Brave Search Ditches Bing, And Becomes An Alternative, Independent Search Engine

a brave search without bing

Brave Software, Inc. is best-known for its Brave web browser. Besides other of its products, it's also known for its Brave Search search engine.

The search engine was developed in-house, and was released in beta in March 2021, following the acquisition of Tailcat, a privacy-focused search engine from Cliqz. While it has grown its resources as years past, it was relying on Microsoft Bing to populate many of its search engine results pages.

The web is big, and only a handful of tech companies can totally index everything, if not most of it.

But again, Brave is no longer a small company.

It no longer owns relatively-unknown products, because as of August 2022, Brave claimed to have more than 57.42 million monthly active users, 19.3 million daily active users, and a network of more than 1.6 million content creators.

it’s even averaging about 22 million queries per day.

Because of that, Brave is already big enough to sustain the burden of operating independently.

In a blog post, the company is proud to announce that its Brave Search is finally completely Bing-free, private, and independent.

"Since its launch, privacy-preserving Brave Search has been the only global, independent alternative to serve results almost exclusively from its own index. That meant far less reliance on the existing Big Tech options (Bing and Google) than the supposed alternatives—like DuckDuckGo—that are actually powered by these Big Tech APIs."

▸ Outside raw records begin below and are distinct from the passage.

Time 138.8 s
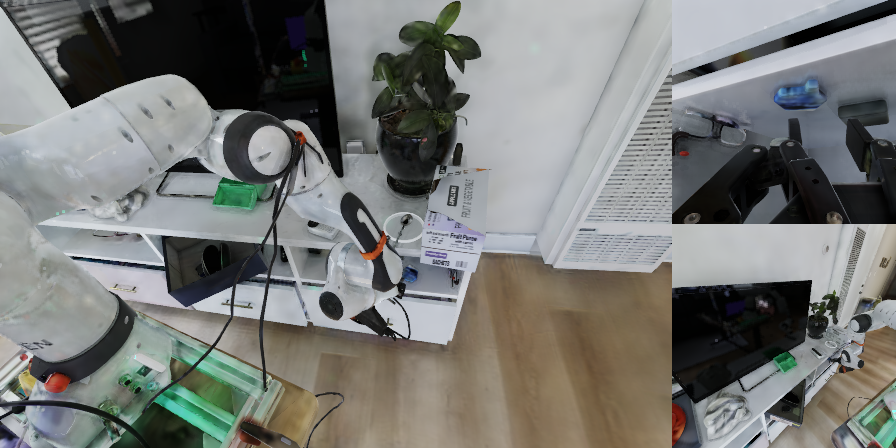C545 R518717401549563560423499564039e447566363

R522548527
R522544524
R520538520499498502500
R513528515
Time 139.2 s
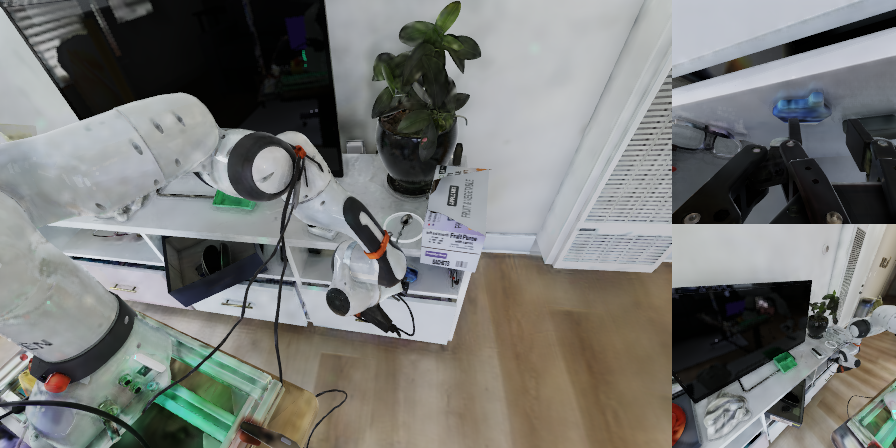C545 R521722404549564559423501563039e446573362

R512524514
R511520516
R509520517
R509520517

"When Brave Search launched in June 2021, about 13% of the queries required the help of third parties to achieve the desired level of quality across various types of queries. Total independence, however, was a primary goal of Brave, and in less than a year the Brave Search global independence score rose from 87% to 93%."

With following consecutive milestones, the achievements allowed Brave "to accelerate this milestone of 100% independence."

While Brave could indeed continue its partnership with Microsoft, saving it from the pain of maintaining a resource-hungry search engine by itself, Brave said that it considered goind solo because of the "uncertainty over the future of the Bing API."

Since OpenAI introduced ChatGPT, and following Microsoft's partnership with OpenAI, the tech titan is moving pretty fast, spreading its generative AI capabilities to more of its products.

And in Bing, where Microsoft generative AI chatbot originally resides, Microsoft is making numerous changes to the search engine in quick paces, that Brave is fearing for the continuity of the Bing service.

What's more, Microsoft also announced an unprecedented increase in its API pricing. which was made due to the increasing amount of resources demanded by third-party search engines that rely partly or fully on the Bing Search API.

"The consequences of their reliance on Bing will play out in the following months when their long term contracts expire," said Brave.

Brave Web Discovery Project.
Brave relies heavily on its 'Web Discovery Project', where it collects anonymous data about searches and web pages people visit within the Brave Browser.

Brave is able to take this bold step of going independent, because Brave had both an independent index, and a built-in delivery mechanism (the Brave browser) to continue improving the Brave Search index.

Because of this, "Brave Search users will now receive 100% of results from the Brave Index, giving users fully independent results," and that this is set as default.

But again, since there should be unforeseen consequences of this switch, Brave said that users can utilize Google Fallback as an option, and that users can also continue to support the growth of the index and results quality by opting into the Web Discovery Project, and submitting feedback "in cases where we should improve."

Using data from Web Discovery Project, Brave can continue improving its Brave Search independent index, to "ensure we show relevant results to your search queries and support more relevant experiences with Brave products and services."

"This removal of all Bing API calls may have an effect for certain queries, or for some regional or language-specific results, so we encourage users to submit feedback as often as possible," said Brave.

In the end, Brave wants to be the alternative to Bing Tech, and plans to release the Brave Search API. Through it, developers and companies should be able to build search experiences that compete on quality with Big Tech.